Não é possível identificar no texto o papel da ciência na educação do jovem. O conhecimento científico ganha importância na formação do sujeito em diferentes aspectos da formação escolar, como por exemplo, no entendimento sobre o processo histórico de desenvolvimento da ciência, sua relação com a tecnologia e as transformações dos modos produtivos de trabalho. Bem como a ciência, enquanto conhecimento que busca explicar os fenômenos naturais e sociais, constituído a partir de conceitos e métodos, que poderão ser questionados e superados pela construção de um novo conhecimento (RAMOS, 2004).

Frigotto contribui para pensar o significado educacional da ciência para a formação do ensino médio:

No plano curricular, se concebemos que o ensino médio articula ciências, cultura e trabalho e se seu caráter é de formação básica, e que, portanto, cabe a ele desenvolver os conceitos básicos das diferentes ciências mediante um modo ou método crítico de pensar a realidade, não há como negar um processo de especificidade dos campos científicos e do sentido acumulativo (não linear, mas dialético) destes. O risco aqui é tanto da cristalização prescrita quanto da pulverização ou da diluição do conhecimento. A fragmentação estanque dos campos disciplinares não é da natureza da realidade histórica, mas da forma de apreendê-la. Partir dos sujeitos concretos e de suas diversidades cultural não implica negar a especificidade dos campos científicos, nem reduzir o conhecimento à experiência do senso comum e a um permanente presentismo” (FRIGOTTO, 2004, p.62).

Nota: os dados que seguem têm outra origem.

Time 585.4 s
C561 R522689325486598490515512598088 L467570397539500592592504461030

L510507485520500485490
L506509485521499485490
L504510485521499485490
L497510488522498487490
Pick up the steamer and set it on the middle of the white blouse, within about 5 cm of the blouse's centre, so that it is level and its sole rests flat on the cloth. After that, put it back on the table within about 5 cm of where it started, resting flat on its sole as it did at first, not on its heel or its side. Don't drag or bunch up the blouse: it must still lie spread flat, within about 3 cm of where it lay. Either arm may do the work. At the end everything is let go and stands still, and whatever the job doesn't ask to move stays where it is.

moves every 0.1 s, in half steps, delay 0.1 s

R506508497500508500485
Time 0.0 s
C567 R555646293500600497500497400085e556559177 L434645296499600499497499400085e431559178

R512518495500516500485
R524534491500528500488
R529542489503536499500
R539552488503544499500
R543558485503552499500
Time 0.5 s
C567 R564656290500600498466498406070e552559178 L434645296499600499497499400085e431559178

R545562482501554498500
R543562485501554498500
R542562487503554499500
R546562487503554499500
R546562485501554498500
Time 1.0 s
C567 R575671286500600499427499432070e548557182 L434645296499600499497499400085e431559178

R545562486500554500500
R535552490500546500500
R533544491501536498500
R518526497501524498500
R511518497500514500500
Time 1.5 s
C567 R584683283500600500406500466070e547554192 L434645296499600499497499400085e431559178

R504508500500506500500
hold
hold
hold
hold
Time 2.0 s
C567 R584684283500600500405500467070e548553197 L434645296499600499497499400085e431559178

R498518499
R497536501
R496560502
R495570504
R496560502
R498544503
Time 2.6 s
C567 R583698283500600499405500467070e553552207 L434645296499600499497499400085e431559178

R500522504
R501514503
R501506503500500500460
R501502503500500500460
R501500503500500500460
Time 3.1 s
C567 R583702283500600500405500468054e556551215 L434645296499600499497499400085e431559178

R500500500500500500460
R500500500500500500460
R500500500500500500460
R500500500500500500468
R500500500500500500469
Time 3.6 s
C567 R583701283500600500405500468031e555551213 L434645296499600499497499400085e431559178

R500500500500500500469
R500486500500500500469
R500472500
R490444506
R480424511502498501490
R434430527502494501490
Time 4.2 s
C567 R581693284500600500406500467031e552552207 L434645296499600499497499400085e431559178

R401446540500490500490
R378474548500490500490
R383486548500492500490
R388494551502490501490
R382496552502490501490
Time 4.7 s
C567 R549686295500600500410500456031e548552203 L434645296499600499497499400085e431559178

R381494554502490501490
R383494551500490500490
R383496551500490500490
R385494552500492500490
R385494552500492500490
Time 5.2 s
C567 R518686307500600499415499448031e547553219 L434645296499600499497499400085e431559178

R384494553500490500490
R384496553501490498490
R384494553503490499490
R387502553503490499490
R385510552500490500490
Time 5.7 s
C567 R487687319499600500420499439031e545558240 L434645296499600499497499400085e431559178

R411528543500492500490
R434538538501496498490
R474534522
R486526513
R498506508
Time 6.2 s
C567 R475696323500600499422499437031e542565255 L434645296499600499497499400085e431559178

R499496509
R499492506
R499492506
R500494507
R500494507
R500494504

Em suma, o currículo SPFE ao tratar o “mundo do trabalho”, assumiu uma postura quase “mistificadora” em relação à formação por competência. Contudo, observa-se que a formação proposta está mais próxima a uma instrumentalização para as forças produtivas, demostrando o quanto a “produção e a reprodução social” do conhecimento escolar são prioridades políticas e econômicas, distante de uma política social e democrática para os jovens da escola pública paulista, que leve ao “exercício do pensamento e da expressão” (CHERVEL, 1999), ao entendimento do mundo em que vive.